例/日中共同でお茶、書道、お花、伝統芸能などの文化を中心とした地域の文化イベントに参加できないか。日本からの中国友好都市への一文化使節団の代表としての位置付けからその都市のイベントに参画する。単なる学校間の交流に止まらない文化を通じた相互理解を考えたい。
テーマ■『中国の”現在と未来”を視察する修学旅行』
・21世紀の世界の成長市場「経済特別区」を視察する。日本経済が低迷する中、中国は2010年には世界最大の経済大国になると発表がされて久しい。「改革と開放」の政策のもと深、珠海、汕頭(広東省)、厦門(福建省)など経済特別区が指定され世界が注目している。

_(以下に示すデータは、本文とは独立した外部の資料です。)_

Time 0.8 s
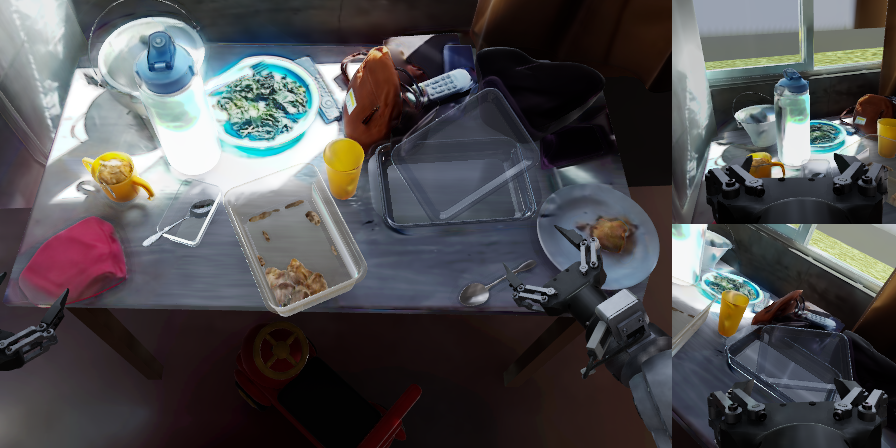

やがては日本に脅威となるべく経済の発展が予想される国の今を、修学旅行で若いみなさんに自分自身で見て体験してもらうことを提案したい。内容的に一般企業へのテクニカルビジット的な高度なものとなるが是非とも高校生の今だからこそ実施したい素材テ-マである。
・今中国の大都市(北京・上海)で流行しつつあり、最も注目されているテーマについてその都市を見学してみたい。また今後ますます伸びるであろう分野について現状を探ってみるのはどうだろう。
例/「自動車産業」「ペット産業」「インテリア」「外食産業」「ファーストフード」理容美容」「百貨店」をテーマに都市を視察する。

例/環境NGOをテーマに中国の経済発展の影に隠れた課題に注目して都市をみてみる。